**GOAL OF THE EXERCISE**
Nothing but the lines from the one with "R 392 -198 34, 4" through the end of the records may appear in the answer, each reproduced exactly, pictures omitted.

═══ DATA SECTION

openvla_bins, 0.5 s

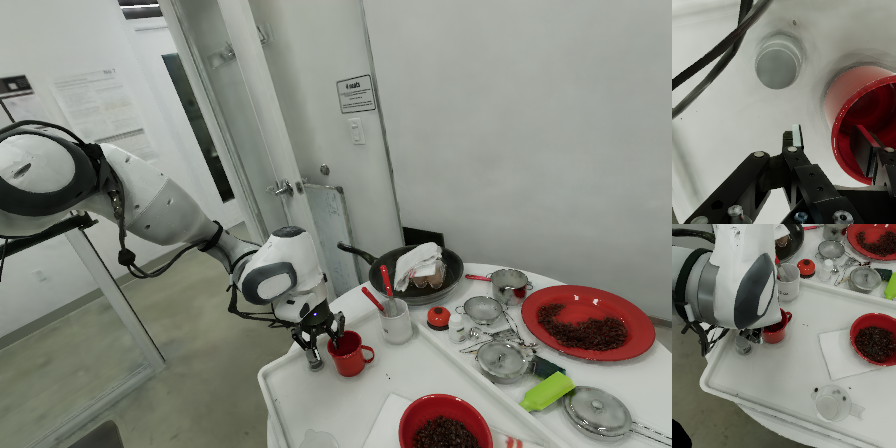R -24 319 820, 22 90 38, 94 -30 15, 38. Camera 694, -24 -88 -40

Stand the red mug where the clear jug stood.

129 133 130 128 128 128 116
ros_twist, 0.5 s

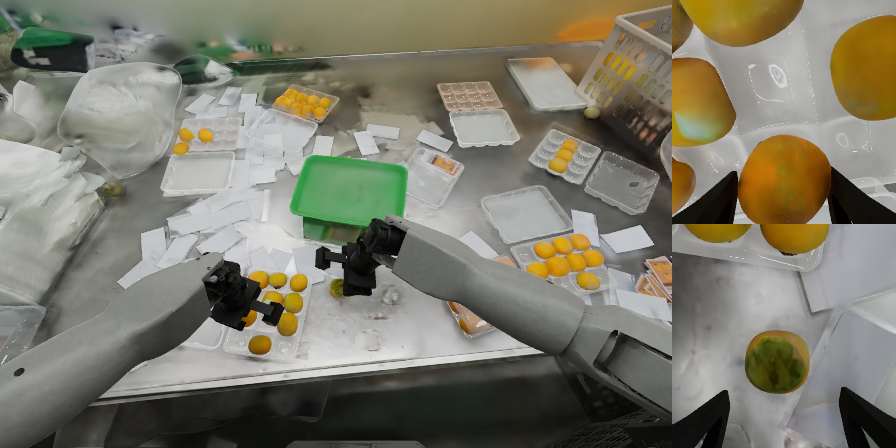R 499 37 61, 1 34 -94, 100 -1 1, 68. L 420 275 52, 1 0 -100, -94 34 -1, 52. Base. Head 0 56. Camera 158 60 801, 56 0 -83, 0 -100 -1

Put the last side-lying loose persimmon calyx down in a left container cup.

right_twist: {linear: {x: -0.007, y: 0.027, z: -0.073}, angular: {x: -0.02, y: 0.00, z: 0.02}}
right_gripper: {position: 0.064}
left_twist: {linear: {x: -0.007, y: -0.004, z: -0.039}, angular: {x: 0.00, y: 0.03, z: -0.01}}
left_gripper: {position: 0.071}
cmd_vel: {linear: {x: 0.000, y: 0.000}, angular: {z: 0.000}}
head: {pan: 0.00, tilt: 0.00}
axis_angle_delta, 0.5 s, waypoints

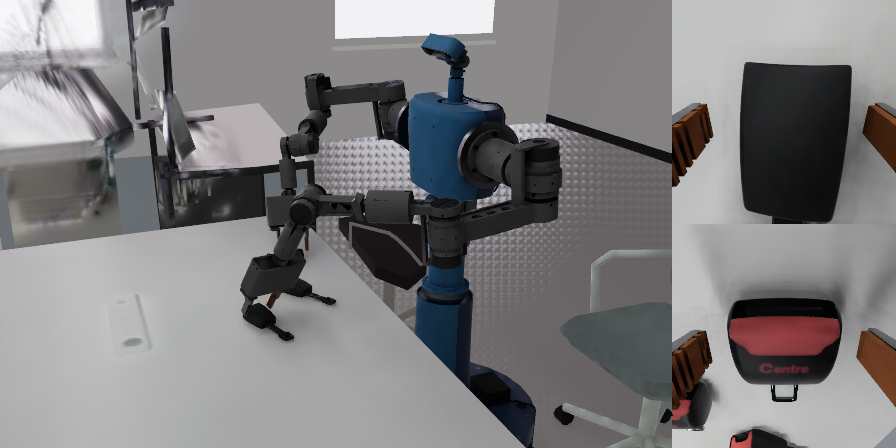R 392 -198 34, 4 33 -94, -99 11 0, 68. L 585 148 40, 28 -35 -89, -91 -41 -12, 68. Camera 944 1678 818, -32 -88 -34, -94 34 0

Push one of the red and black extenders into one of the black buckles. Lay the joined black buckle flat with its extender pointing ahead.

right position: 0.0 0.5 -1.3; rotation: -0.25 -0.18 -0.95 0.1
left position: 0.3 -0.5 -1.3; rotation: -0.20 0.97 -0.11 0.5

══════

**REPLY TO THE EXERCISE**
R 392 -198 34, 4 33 -94, -99 11 0, 68. L 585 148 40, 28 -35 -89, -91 -41 -12, 68. Camera 944 1678 818, -32 -88 -34, -94 34 0

Push one of the red and black extenders into one of the black buckles. Lay the joined black buckle flat with its extender pointing ahead.

right position: 0.0 0.5 -1.3; rotation: -0.25 -0.18 -0.95 0.1
left position: 0.3 -0.5 -1.3; rotation: -0.20 0.97 -0.11 0.5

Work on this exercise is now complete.